Sen. Lisa Murkowski, Alaska Republican, called the layoffs “poorly timed and yet another example of this administration’s punitive actions toward the federal workforce.”
“The termination of federal employees in a shutdown will further hurt hard-working Americans who have dedicated their lives to public service and jeopardize agency missions once we finally reopen the government,” she wrote on X.
White House press secretary Karoline Leavitt was asked this month why the layoffs would be necessary when they haven’t been in previous shutdowns, including the 35-day shutdown in Mr. Trump’s first term. She said the president is focused on reducing the nation’s debt.
“We are $37 trillion in debt, and the federal government is currently shut down. There is no more money coming into the federal government’s coffers,” she said. “And as you’ve also seen since the beginning in January, this administration is focusing on waste, fraud and abuse, and so Democrats have given this administration an unenviable choice to have to take a look at the balance sheet and identify where these cuts and layoffs can be made.”

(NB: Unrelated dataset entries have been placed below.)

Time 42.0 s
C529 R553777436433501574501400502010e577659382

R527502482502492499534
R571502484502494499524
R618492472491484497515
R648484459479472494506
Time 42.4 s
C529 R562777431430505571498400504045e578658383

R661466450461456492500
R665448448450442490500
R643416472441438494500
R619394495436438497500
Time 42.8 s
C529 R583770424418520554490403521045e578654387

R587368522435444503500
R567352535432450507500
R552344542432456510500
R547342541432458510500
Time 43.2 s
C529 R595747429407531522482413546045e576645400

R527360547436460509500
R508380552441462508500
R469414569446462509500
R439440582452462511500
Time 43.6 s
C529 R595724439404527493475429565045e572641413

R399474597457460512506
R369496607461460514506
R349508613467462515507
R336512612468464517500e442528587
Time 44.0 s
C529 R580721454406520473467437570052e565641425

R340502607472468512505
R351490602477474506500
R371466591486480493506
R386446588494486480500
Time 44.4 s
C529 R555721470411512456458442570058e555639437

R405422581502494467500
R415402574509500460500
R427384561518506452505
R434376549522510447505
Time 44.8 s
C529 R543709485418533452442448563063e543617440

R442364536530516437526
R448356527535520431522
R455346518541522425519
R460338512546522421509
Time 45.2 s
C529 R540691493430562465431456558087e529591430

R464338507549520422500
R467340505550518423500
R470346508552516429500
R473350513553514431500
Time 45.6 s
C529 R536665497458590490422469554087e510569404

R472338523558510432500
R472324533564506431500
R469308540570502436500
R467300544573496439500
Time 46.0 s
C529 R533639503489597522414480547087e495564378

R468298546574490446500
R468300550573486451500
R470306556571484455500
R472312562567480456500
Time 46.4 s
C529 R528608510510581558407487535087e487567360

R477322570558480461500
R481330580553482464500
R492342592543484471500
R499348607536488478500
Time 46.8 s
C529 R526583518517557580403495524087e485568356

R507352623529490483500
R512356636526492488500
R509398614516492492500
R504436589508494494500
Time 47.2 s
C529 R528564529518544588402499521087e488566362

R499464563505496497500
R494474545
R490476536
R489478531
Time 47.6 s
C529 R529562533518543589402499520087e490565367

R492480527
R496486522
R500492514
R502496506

Labor unions decried the layoffs.
“It is disgraceful that the Trump administration has used the government shutdown as an excuse to illegally fire thousands of workers who provide critical services to communities across the country,” said Everett Kelley, president of the American Federation of Government Employees, the largest union, representing more than 800,000 federal and D.C. government employees.
AFGE and the American Federation of State, County and Municipal Employees filed a lawsuit late last month in San Francisco challenging the threatened layoffs.